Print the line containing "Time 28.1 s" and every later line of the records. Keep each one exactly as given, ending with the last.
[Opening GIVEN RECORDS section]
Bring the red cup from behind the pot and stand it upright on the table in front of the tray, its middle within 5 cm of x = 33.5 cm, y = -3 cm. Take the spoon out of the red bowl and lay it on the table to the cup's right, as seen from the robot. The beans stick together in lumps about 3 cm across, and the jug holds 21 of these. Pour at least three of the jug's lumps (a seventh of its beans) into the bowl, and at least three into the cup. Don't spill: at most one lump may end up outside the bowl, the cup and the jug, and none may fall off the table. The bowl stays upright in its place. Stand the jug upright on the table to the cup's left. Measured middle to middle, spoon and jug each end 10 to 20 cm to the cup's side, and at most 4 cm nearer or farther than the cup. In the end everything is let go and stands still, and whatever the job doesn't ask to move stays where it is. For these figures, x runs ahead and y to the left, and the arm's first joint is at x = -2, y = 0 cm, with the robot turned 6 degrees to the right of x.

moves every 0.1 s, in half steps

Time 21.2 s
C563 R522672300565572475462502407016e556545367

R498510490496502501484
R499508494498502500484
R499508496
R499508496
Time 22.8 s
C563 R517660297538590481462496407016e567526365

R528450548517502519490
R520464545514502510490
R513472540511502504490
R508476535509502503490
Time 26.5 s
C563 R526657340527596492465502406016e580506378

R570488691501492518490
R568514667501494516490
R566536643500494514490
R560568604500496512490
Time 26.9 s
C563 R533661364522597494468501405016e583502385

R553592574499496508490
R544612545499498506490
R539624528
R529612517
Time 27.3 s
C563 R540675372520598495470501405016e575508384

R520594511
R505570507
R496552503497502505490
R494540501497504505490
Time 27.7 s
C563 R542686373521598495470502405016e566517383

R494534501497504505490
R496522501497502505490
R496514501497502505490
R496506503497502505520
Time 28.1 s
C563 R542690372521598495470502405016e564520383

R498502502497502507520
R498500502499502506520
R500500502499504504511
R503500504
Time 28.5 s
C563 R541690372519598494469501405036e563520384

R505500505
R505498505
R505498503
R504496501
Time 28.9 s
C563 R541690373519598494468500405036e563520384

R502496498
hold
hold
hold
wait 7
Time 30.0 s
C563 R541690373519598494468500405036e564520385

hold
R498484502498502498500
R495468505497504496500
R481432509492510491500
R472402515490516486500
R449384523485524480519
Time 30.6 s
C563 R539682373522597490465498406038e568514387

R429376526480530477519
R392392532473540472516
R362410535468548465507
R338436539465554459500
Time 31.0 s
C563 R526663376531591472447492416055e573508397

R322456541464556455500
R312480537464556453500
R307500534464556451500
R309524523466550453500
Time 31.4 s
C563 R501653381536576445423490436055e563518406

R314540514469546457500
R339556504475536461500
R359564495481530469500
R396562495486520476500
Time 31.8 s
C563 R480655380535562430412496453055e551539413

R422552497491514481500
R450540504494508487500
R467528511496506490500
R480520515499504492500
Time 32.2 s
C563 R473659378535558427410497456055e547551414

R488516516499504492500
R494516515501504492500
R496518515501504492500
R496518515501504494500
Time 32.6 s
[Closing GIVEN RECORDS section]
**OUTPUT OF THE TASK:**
Time 28.1 s
C563 R542690372521598495470502405016e564520383

R498502502497502507520
R498500502499502506520
R500500502499504504511
R503500504
Time 28.5 s
C563 R541690372519598494469501405036e563520384

R505500505
R505498505
R505498503
R504496501
Time 28.9 s
C563 R541690373519598494468500405036e563520384

R502496498
hold
hold
hold
wait 7
Time 30.0 s
C563 R541690373519598494468500405036e564520385

hold
R498484502498502498500
R495468505497504496500
R481432509492510491500
R472402515490516486500
R449384523485524480519
Time 30.6 s
C563 R539682373522597490465498406038e568514387

R429376526480530477519
R392392532473540472516
R362410535468548465507
R338436539465554459500
Time 31.0 s
C563 R526663376531591472447492416055e573508397

R322456541464556455500
R312480537464556453500
R307500534464556451500
R309524523466550453500
Time 31.4 s
C563 R501653381536576445423490436055e563518406

R314540514469546457500
R339556504475536461500
R359564495481530469500
R396562495486520476500
Time 31.8 s
C563 R480655380535562430412496453055e551539413

R422552497491514481500
R450540504494508487500
R467528511496506490500
R480520515499504492500
Time 32.2 s
C563 R473659378535558427410497456055e547551414

R488516516499504492500
R494516515501504492500
R496518515501504492500
R496518515501504494500
Time 32.6 s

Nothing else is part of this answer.